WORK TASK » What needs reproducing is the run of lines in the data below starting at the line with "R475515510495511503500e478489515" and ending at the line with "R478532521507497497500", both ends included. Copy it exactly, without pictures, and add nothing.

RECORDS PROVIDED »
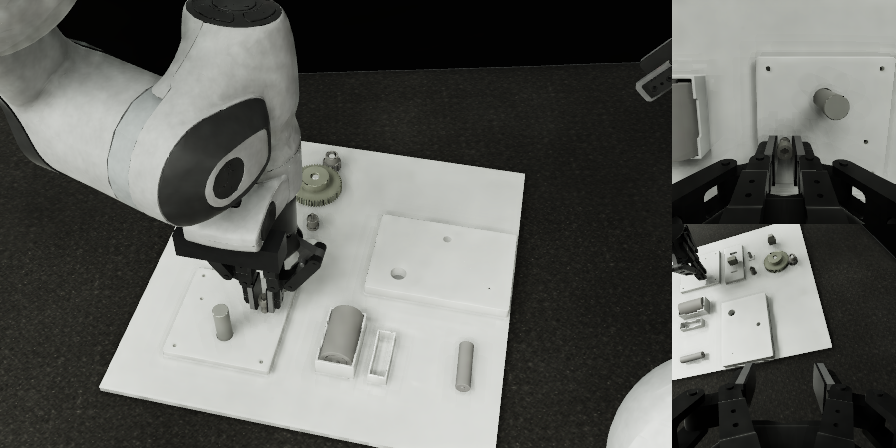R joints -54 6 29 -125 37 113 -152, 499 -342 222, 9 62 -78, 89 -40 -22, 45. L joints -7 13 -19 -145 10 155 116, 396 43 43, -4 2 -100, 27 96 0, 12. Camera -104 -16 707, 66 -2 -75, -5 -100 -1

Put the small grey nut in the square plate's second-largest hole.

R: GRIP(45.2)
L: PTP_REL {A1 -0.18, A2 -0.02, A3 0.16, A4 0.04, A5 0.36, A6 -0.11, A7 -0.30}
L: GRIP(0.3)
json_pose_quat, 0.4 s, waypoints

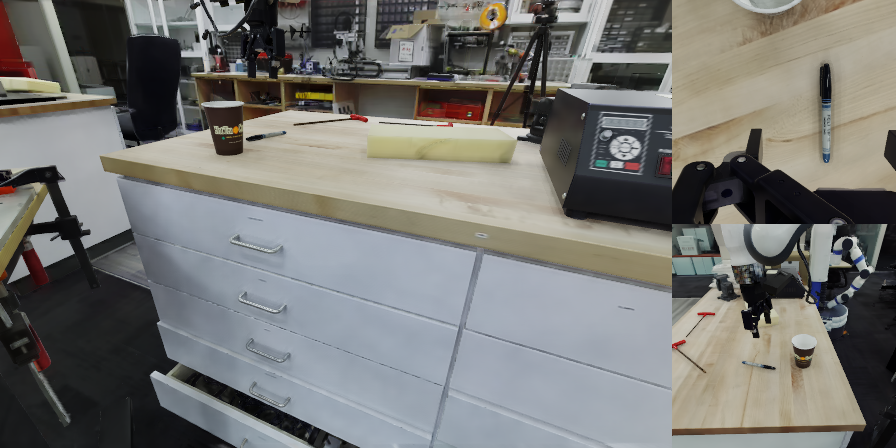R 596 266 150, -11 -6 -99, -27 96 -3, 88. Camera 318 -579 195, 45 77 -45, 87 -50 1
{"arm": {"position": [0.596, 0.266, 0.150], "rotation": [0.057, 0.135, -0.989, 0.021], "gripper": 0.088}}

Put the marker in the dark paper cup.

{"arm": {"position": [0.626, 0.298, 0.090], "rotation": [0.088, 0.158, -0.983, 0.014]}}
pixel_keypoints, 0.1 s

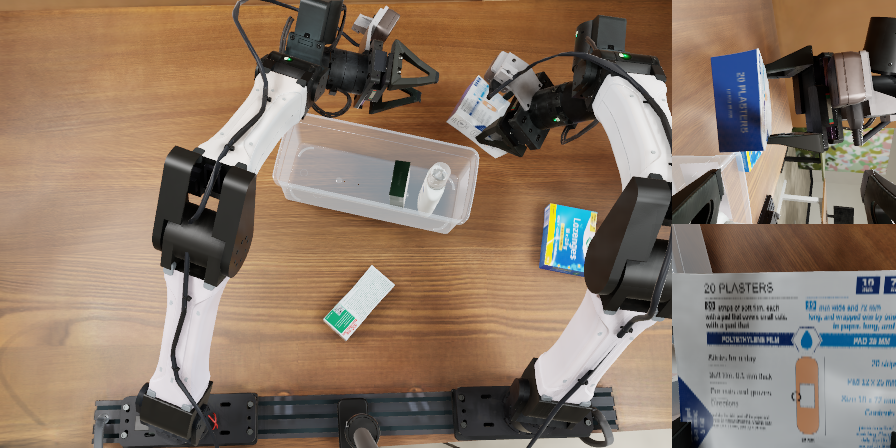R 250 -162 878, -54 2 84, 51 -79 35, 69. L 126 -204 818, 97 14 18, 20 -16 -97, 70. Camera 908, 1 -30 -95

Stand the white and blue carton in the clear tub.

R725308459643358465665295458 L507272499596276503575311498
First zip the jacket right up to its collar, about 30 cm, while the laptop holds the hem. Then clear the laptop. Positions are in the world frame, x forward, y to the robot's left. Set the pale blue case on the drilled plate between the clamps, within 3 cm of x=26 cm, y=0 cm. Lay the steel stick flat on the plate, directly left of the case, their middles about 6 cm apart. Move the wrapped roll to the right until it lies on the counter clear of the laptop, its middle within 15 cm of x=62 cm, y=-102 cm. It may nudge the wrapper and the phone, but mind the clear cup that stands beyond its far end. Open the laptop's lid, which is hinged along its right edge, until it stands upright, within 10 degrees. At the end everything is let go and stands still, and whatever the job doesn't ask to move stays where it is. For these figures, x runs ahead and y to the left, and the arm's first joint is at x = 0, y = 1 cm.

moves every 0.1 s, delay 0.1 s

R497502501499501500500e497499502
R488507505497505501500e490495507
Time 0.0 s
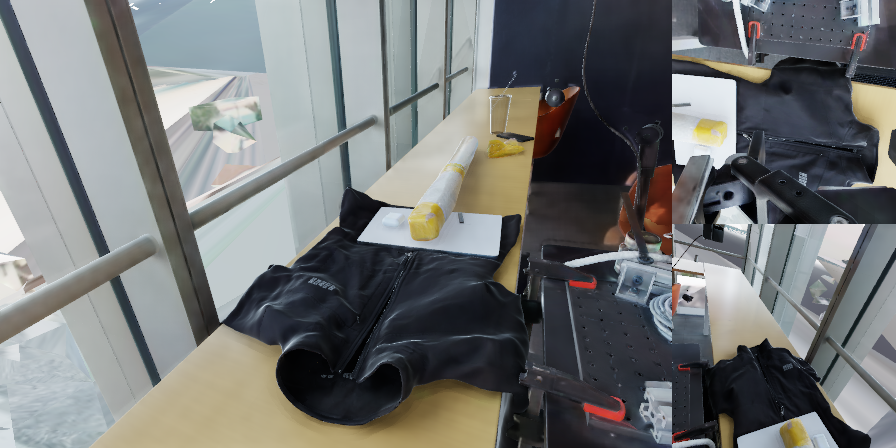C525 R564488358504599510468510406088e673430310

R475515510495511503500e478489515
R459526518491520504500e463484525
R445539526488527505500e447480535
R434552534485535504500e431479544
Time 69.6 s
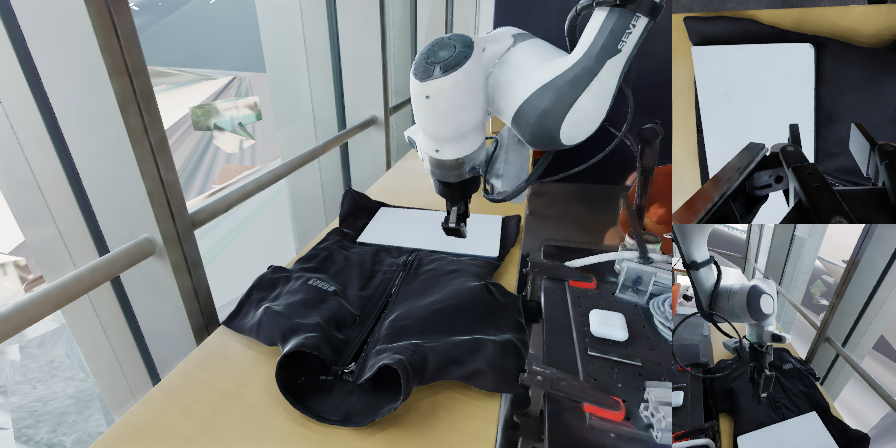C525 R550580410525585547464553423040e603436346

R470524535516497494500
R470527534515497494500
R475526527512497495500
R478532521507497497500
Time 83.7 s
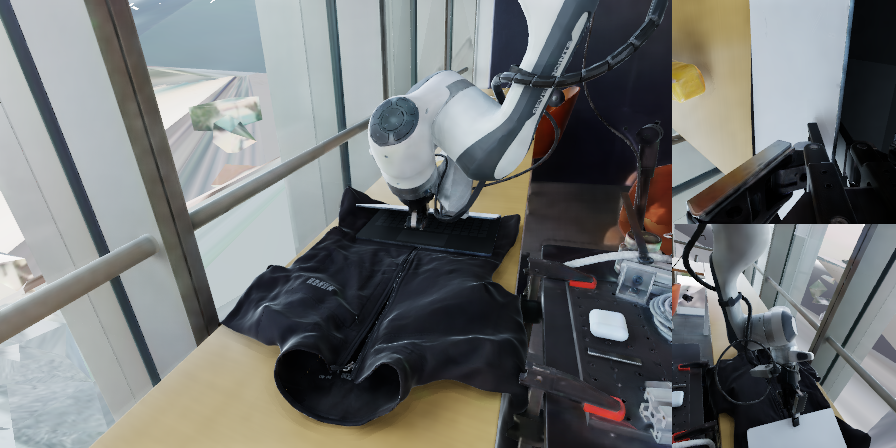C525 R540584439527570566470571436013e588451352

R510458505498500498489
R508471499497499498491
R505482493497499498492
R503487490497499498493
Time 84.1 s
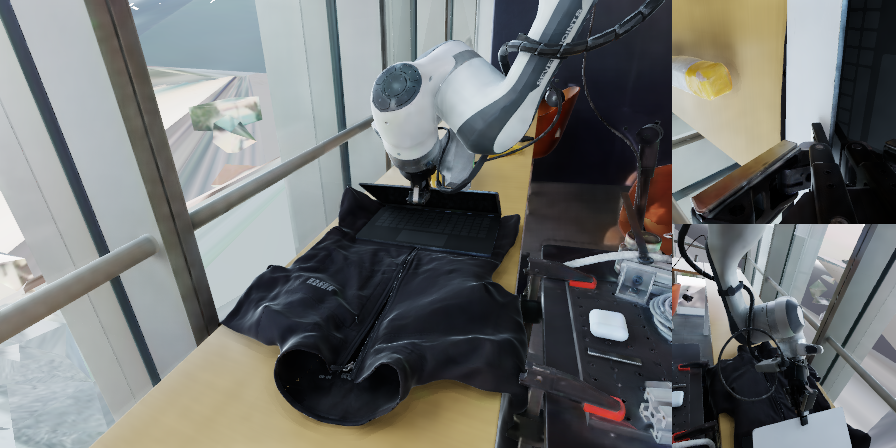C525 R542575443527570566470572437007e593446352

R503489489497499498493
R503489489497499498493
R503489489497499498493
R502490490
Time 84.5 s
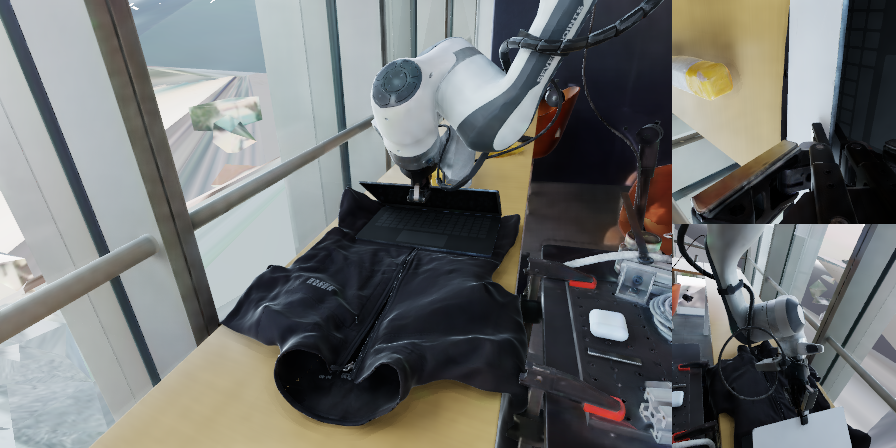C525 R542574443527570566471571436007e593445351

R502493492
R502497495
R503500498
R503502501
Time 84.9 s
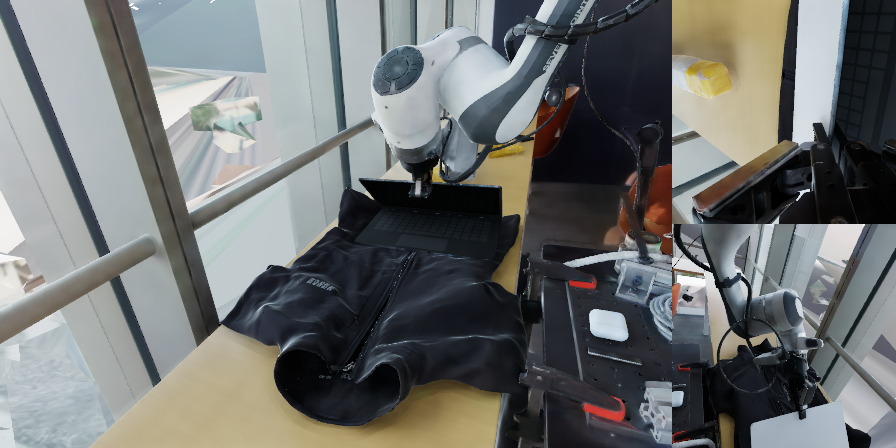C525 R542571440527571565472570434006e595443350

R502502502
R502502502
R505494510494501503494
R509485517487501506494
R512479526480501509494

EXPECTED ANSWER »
R475515510495511503500e478489515
R459526518491520504500e463484525
R445539526488527505500e447480535
R434552534485535504500e431479544
Time 69.6 s
C525 R550580410525585547464553423040e603436346

R470524535516497494500
R470527534515497494500
R475526527512497495500
R478532521507497497500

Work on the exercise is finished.